Advertising comprises oral and visual messages that are aimed at informing customers about the availability of a product and influencing them to purchase the product.
The main objective of advertising is to promote the sales of an organization by increasing the demand for products. An organization spends a large amount in various sales promotion activities.
Advertisement elasticity of sales refers to responsiveness of sales with proportionate or percentage change in advertisement expenditure.
It helps in determining the optimum level of expenditure on advertisement of an organization. Advertisement elasticity of sales plays a crucial role in determining advertisement expenditure when there are restrictions by government on the cost of advertisement or there is high competition in the market.
There is a direct relationship between the advertisement expenditure and sales of an organization. It implies that the sales of an organization increases with increase in advertisement expenditure. However, the increase in sales is not always the same; it differs at all levels of the total sales.
The advertisement elasticity (eA) can be calculated by using the following formula:
eA = Change in sales/Change in advertisement cost
Change in sales = Increase in sales (∆S)/Initial Sales (S)
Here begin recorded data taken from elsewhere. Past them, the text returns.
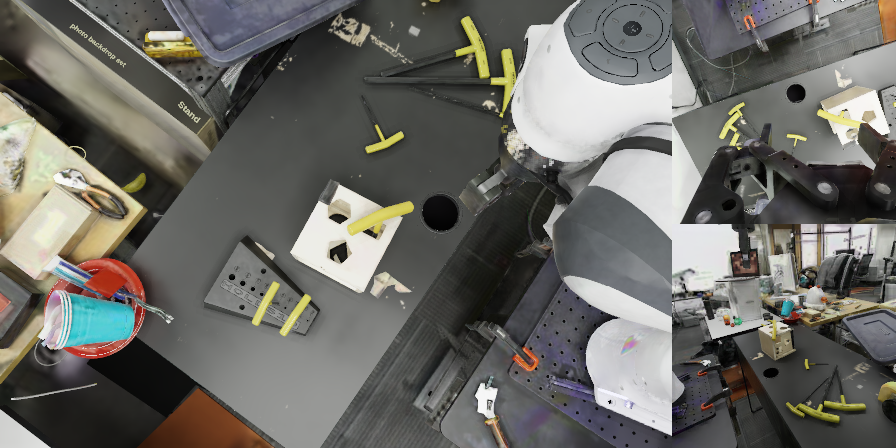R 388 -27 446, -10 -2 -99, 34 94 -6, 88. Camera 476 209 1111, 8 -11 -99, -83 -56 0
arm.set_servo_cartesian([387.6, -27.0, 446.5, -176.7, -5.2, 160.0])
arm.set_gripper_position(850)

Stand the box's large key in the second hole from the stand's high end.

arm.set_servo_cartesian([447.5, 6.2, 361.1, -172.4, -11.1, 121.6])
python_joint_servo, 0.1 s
Change in advertisement cost = Increase in advertisement cost (∆A)/Initial advertisement cost (A)
The symbolic representation of the formula is as follows:
eA = ∆S/S : ∆A/A
eA = ∆S/S * A/∆A
eA = ∆S/∆A * A/S
∆S can be calculated by subtracting initial sales (S) from increase in initial sales (S1), which is as follows:
∆S = S1 – S
Similarly, ∆A is the difference between the new advertisement cost (A1) and initial advertisement cost (A).
It can be calculated by the following formula:
∆A = A1 – A
Let us understand the concept of advertisement elasticity of sales with the help of an example.
Suppose the sales promotion expenditure of an organization increases from Rs. 20,000 to Rs. 60,000. Consequently, the sales of the organization increases from 40,000 units to 60,000 units.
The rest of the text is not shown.